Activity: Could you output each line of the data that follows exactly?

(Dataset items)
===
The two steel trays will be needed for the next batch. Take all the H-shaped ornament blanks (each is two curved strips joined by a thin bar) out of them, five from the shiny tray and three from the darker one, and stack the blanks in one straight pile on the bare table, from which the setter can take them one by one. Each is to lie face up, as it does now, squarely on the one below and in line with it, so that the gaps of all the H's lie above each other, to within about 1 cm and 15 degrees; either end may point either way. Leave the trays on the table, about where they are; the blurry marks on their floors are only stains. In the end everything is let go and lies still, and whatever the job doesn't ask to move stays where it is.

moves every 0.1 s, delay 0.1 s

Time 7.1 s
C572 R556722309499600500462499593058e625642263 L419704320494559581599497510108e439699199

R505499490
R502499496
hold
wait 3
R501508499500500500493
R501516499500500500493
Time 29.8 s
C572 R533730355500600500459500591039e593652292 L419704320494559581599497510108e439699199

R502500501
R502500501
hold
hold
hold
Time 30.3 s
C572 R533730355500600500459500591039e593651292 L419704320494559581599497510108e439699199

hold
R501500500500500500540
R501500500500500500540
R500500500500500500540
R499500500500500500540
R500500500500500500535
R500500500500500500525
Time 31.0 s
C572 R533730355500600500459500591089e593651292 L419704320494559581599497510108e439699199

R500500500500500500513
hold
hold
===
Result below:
The two steel trays will be needed for the next batch. Take all the H-shaped ornament blanks (each is two curved strips joined by a thin bar) out of them, five from the shiny tray and three from the darker one, and stack the blanks in one straight pile on the bare table, from which the setter can take them one by one. Each is to lie face up, as it does now, squarely on the one below and in line with it, so that the gaps of all the H's lie above each other, to within about 1 cm and 15 degrees; either end may point either way. Leave the trays on the table, about where they are; the blurry marks on their floors are only stains. In the end everything is let go and lies still, and whatever the job doesn't ask to move stays where it is.

moves every 0.1 s, delay 0.1 s

Time 7.1 s
C572 R556722309499600500462499593058e625642263 L419704320494559581599497510108e439699199

R505499490
R502499496
hold
wait 3
R501508499500500500493
R501516499500500500493
Time 29.8 s
C572 R533730355500600500459500591039e593652292 L419704320494559581599497510108e439699199

R502500501
R502500501
hold
hold
hold
Time 30.3 s
C572 R533730355500600500459500591039e593651292 L419704320494559581599497510108e439699199

hold
R501500500500500500540
R501500500500500500540
R500500500500500500540
R499500500500500500540
R500500500500500500535
R500500500500500500525
Time 31.0 s
C572 R533730355500600500459500591089e593651292 L419704320494559581599497510108e439699199

R500500500500500500513
hold
hold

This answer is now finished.